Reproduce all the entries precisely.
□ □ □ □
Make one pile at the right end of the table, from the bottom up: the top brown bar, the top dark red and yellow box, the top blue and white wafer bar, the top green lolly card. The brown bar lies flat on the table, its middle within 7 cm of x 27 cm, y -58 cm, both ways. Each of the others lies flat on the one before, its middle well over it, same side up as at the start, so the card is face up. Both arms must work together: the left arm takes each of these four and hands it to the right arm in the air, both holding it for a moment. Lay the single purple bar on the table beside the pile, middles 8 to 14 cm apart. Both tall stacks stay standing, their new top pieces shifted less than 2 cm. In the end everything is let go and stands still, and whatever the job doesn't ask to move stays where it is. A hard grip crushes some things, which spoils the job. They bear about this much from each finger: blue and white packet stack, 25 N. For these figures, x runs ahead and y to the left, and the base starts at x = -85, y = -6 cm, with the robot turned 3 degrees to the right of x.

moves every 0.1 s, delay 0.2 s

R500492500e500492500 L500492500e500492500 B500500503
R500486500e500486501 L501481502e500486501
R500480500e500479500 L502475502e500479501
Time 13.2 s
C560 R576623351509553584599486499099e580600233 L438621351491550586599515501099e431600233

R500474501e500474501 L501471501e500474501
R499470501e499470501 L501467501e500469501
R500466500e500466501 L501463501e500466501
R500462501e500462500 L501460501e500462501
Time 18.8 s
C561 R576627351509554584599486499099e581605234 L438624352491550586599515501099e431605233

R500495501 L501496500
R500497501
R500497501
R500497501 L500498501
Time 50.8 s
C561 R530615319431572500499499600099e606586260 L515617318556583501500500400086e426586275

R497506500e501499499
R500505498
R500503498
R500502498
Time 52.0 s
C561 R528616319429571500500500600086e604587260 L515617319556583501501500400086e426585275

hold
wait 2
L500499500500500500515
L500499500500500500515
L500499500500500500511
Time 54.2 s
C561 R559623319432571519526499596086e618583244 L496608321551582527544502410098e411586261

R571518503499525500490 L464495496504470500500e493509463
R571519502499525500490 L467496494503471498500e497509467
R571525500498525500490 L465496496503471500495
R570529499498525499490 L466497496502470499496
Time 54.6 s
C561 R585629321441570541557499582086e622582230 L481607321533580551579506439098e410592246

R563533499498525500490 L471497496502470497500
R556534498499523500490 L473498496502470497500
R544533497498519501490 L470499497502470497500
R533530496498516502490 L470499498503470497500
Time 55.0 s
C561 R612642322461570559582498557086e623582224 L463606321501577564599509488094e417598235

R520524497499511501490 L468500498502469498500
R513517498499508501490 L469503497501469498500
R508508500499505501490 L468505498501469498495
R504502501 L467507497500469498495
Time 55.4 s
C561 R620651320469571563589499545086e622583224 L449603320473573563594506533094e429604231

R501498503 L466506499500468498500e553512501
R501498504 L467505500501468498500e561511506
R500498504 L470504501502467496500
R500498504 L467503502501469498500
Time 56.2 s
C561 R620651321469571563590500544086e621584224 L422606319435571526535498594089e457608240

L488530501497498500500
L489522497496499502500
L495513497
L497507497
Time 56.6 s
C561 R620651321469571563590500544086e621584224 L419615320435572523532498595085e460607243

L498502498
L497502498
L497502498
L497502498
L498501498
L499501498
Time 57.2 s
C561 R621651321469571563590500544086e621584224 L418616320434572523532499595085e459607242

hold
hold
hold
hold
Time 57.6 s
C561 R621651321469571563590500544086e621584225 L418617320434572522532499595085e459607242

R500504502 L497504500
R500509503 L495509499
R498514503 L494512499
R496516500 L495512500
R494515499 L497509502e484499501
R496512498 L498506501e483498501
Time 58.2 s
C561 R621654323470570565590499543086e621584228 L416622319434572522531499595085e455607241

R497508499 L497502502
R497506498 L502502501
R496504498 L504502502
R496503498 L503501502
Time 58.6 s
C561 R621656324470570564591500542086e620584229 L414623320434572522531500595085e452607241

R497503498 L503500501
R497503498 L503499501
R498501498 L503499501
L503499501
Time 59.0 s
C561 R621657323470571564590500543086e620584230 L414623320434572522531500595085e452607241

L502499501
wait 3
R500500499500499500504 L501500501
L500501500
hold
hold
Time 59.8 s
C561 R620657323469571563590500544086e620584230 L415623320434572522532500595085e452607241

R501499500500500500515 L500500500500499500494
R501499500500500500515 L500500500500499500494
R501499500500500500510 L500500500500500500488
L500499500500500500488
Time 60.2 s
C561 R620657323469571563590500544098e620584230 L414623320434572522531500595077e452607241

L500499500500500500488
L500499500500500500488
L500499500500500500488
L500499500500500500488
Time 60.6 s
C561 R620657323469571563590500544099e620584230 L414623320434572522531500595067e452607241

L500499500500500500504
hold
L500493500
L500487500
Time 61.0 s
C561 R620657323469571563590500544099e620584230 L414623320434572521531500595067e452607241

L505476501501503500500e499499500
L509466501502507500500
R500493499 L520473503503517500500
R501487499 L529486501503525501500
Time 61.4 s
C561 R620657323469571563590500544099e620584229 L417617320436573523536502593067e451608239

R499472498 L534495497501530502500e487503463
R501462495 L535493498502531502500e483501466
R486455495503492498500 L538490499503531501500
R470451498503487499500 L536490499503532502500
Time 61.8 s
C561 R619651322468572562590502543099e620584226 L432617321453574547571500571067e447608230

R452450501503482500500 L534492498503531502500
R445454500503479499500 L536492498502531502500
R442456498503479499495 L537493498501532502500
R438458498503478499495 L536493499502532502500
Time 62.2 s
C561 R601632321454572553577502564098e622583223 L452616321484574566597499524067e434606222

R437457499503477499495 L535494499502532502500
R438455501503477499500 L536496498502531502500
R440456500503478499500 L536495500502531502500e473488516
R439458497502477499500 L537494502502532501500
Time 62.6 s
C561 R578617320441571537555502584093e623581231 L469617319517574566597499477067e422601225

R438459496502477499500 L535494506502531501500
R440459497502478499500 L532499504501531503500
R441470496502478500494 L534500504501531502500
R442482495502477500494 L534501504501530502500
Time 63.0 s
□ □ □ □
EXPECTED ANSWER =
Make one pile at the right end of the table, from the bottom up: the top brown bar, the top dark red and yellow box, the top blue and white wafer bar, the top green lolly card. The brown bar lies flat on the table, its middle within 7 cm of x 27 cm, y -58 cm, both ways. Each of the others lies flat on the one before, its middle well over it, same side up as at the start, so the card is face up. Both arms must work together: the left arm takes each of these four and hands it to the right arm in the air, both holding it for a moment. Lay the single purple bar on the table beside the pile, middles 8 to 14 cm apart. Both tall stacks stay standing, their new top pieces shifted less than 2 cm. In the end everything is let go and stands still, and whatever the job doesn't ask to move stays where it is. A hard grip crushes some things, which spoils the job. They bear about this much from each finger: blue and white packet stack, 25 N. For these figures, x runs ahead and y to the left, and the base starts at x = -85, y = -6 cm, with the robot turned 3 degrees to the right of x.

moves every 0.1 s, delay 0.2 s

R500492500e500492500 L500492500e500492500 B500500503
R500486500e500486501 L501481502e500486501
R500480500e500479500 L502475502e500479501
Time 13.2 s
C560 R576623351509553584599486499099e580600233 L438621351491550586599515501099e431600233

R500474501e500474501 L501471501e500474501
R499470501e499470501 L501467501e500469501
R500466500e500466501 L501463501e500466501
R500462501e500462500 L501460501e500462501
Time 18.8 s
C561 R576627351509554584599486499099e581605234 L438624352491550586599515501099e431605233

R500495501 L501496500
R500497501
R500497501
R500497501 L500498501
Time 50.8 s
C561 R530615319431572500499499600099e606586260 L515617318556583501500500400086e426586275

R497506500e501499499
R500505498
R500503498
R500502498
Time 52.0 s
C561 R528616319429571500500500600086e604587260 L515617319556583501501500400086e426585275

hold
wait 2
L500499500500500500515
L500499500500500500515
L500499500500500500511
Time 54.2 s
C561 R559623319432571519526499596086e618583244 L496608321551582527544502410098e411586261

R571518503499525500490 L464495496504470500500e493509463
R571519502499525500490 L467496494503471498500e497509467
R571525500498525500490 L465496496503471500495
R570529499498525499490 L466497496502470499496
Time 54.6 s
C561 R585629321441570541557499582086e622582230 L481607321533580551579506439098e410592246

R563533499498525500490 L471497496502470497500
R556534498499523500490 L473498496502470497500
R544533497498519501490 L470499497502470497500
R533530496498516502490 L470499498503470497500
Time 55.0 s
C561 R612642322461570559582498557086e623582224 L463606321501577564599509488094e417598235

R520524497499511501490 L468500498502469498500
R513517498499508501490 L469503497501469498500
R508508500499505501490 L468505498501469498495
R504502501 L467507497500469498495
Time 55.4 s
C561 R620651320469571563589499545086e622583224 L449603320473573563594506533094e429604231

R501498503 L466506499500468498500e553512501
R501498504 L467505500501468498500e561511506
R500498504 L470504501502467496500
R500498504 L467503502501469498500
Time 56.2 s
C561 R620651321469571563590500544086e621584224 L422606319435571526535498594089e457608240

L488530501497498500500
L489522497496499502500
L495513497
L497507497
Time 56.6 s
C561 R620651321469571563590500544086e621584224 L419615320435572523532498595085e460607243

L498502498
L497502498
L497502498
L497502498
L498501498
L499501498
Time 57.2 s
C561 R621651321469571563590500544086e621584224 L418616320434572523532499595085e459607242

hold
hold
hold
hold
Time 57.6 s
C561 R621651321469571563590500544086e621584225 L418617320434572522532499595085e459607242

R500504502 L497504500
R500509503 L495509499
R498514503 L494512499
R496516500 L495512500
R494515499 L497509502e484499501
R496512498 L498506501e483498501
Time 58.2 s
C561 R621654323470570565590499543086e621584228 L416622319434572522531499595085e455607241

R497508499 L497502502
R497506498 L502502501
R496504498 L504502502
R496503498 L503501502
Time 58.6 s
C561 R621656324470570564591500542086e620584229 L414623320434572522531500595085e452607241

R497503498 L503500501
R497503498 L503499501
R498501498 L503499501
L503499501
Time 59.0 s
C561 R621657323470571564590500543086e620584230 L414623320434572522531500595085e452607241

L502499501
wait 3
R500500499500499500504 L501500501
L500501500
hold
hold
Time 59.8 s
C561 R620657323469571563590500544086e620584230 L415623320434572522532500595085e452607241

R501499500500500500515 L500500500500499500494
R501499500500500500515 L500500500500499500494
R501499500500500500510 L500500500500500500488
L500499500500500500488
Time 60.2 s
C561 R620657323469571563590500544098e620584230 L414623320434572522531500595077e452607241

L500499500500500500488
L500499500500500500488
L500499500500500500488
L500499500500500500488
Time 60.6 s
C561 R620657323469571563590500544099e620584230 L414623320434572522531500595067e452607241

L500499500500500500504
hold
L500493500
L500487500
Time 61.0 s
C561 R620657323469571563590500544099e620584230 L414623320434572521531500595067e452607241

L505476501501503500500e499499500
L509466501502507500500
R500493499 L520473503503517500500
R501487499 L529486501503525501500
Time 61.4 s
C561 R620657323469571563590500544099e620584229 L417617320436573523536502593067e451608239

R499472498 L534495497501530502500e487503463
R501462495 L535493498502531502500e483501466
R486455495503492498500 L538490499503531501500
R470451498503487499500 L536490499503532502500
Time 61.8 s
C561 R619651322468572562590502543099e620584226 L432617321453574547571500571067e447608230

R452450501503482500500 L534492498503531502500
R445454500503479499500 L536492498502531502500
R442456498503479499495 L537493498501532502500
R438458498503478499495 L536493499502532502500
Time 62.2 s
C561 R601632321454572553577502564098e622583223 L452616321484574566597499524067e434606222

R437457499503477499495 L535494499502532502500
R438455501503477499500 L536496498502531502500
R440456500503478499500 L536495500502531502500e473488516
R439458497502477499500 L537494502502532501500
Time 62.6 s
C561 R578617320441571537555502584093e623581231 L469617319517574566597499477067e422601225

R438459496502477499500 L535494506502531501500
R440459497502478499500 L532499504501531503500
R441470496502478500494 L534500504501531502500
R442482495502477500494 L534501504501530502500
Time 63.0 s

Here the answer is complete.